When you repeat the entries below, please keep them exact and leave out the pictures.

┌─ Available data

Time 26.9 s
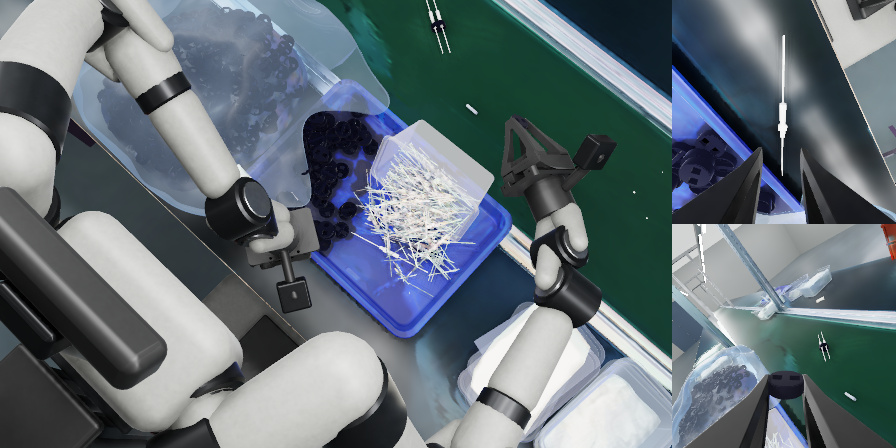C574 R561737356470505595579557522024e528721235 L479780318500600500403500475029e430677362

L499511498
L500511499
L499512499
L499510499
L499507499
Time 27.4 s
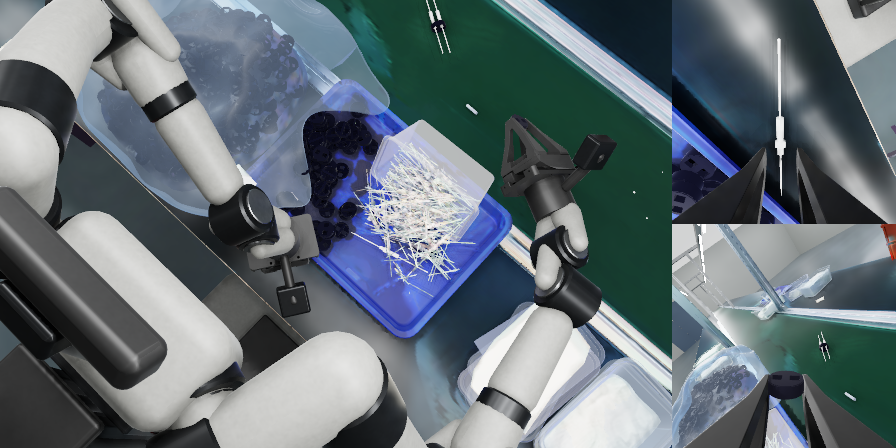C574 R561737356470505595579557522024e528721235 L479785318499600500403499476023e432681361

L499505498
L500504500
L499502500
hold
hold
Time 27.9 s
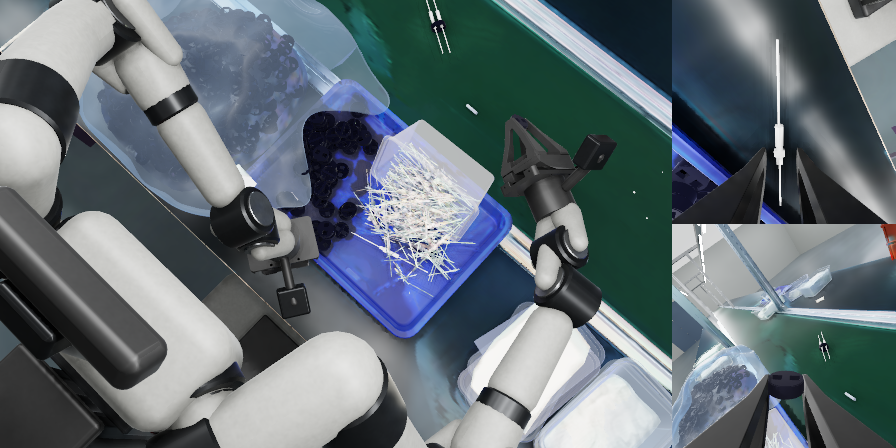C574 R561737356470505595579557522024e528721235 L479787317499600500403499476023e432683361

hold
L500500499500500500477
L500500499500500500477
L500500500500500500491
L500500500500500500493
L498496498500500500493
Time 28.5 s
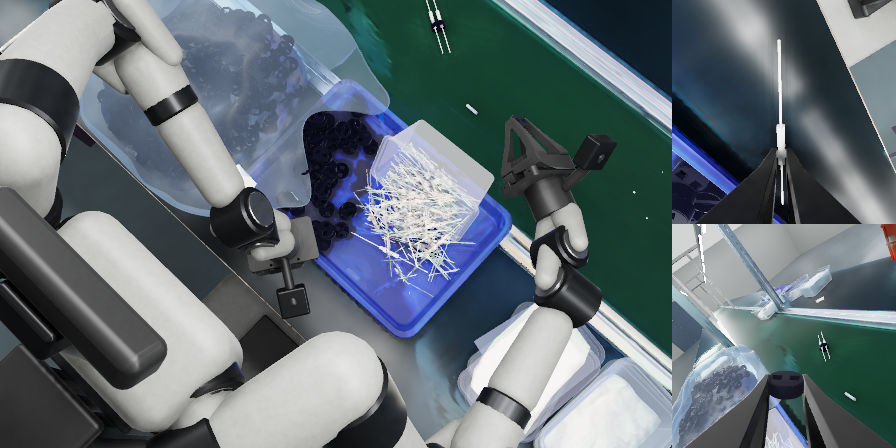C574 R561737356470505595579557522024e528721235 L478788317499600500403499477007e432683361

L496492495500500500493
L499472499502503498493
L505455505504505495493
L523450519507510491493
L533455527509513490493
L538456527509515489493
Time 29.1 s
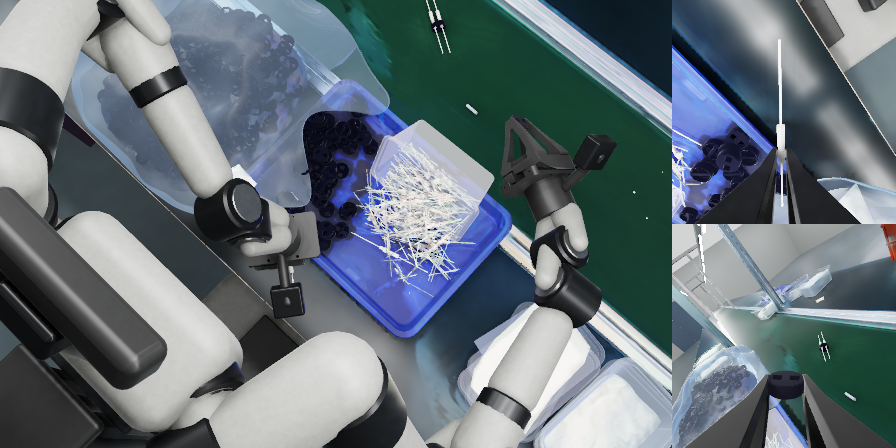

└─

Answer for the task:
Time 26.9 s
C574 R561737356470505595579557522024e528721235 L479780318500600500403500475029e430677362

L499511498
L500511499
L499512499
L499510499
L499507499
Time 27.4 s
C574 R561737356470505595579557522024e528721235 L479785318499600500403499476023e432681361

L499505498
L500504500
L499502500
hold
hold
Time 27.9 s
C574 R561737356470505595579557522024e528721235 L479787317499600500403499476023e432683361

hold
L500500499500500500477
L500500499500500500477
L500500500500500500491
L500500500500500500493
L498496498500500500493
Time 28.5 s
C574 R561737356470505595579557522024e528721235 L478788317499600500403499477007e432683361

L496492495500500500493
L499472499502503498493
L505455505504505495493
L523450519507510491493
L533455527509513490493
L538456527509515489493
Time 29.1 s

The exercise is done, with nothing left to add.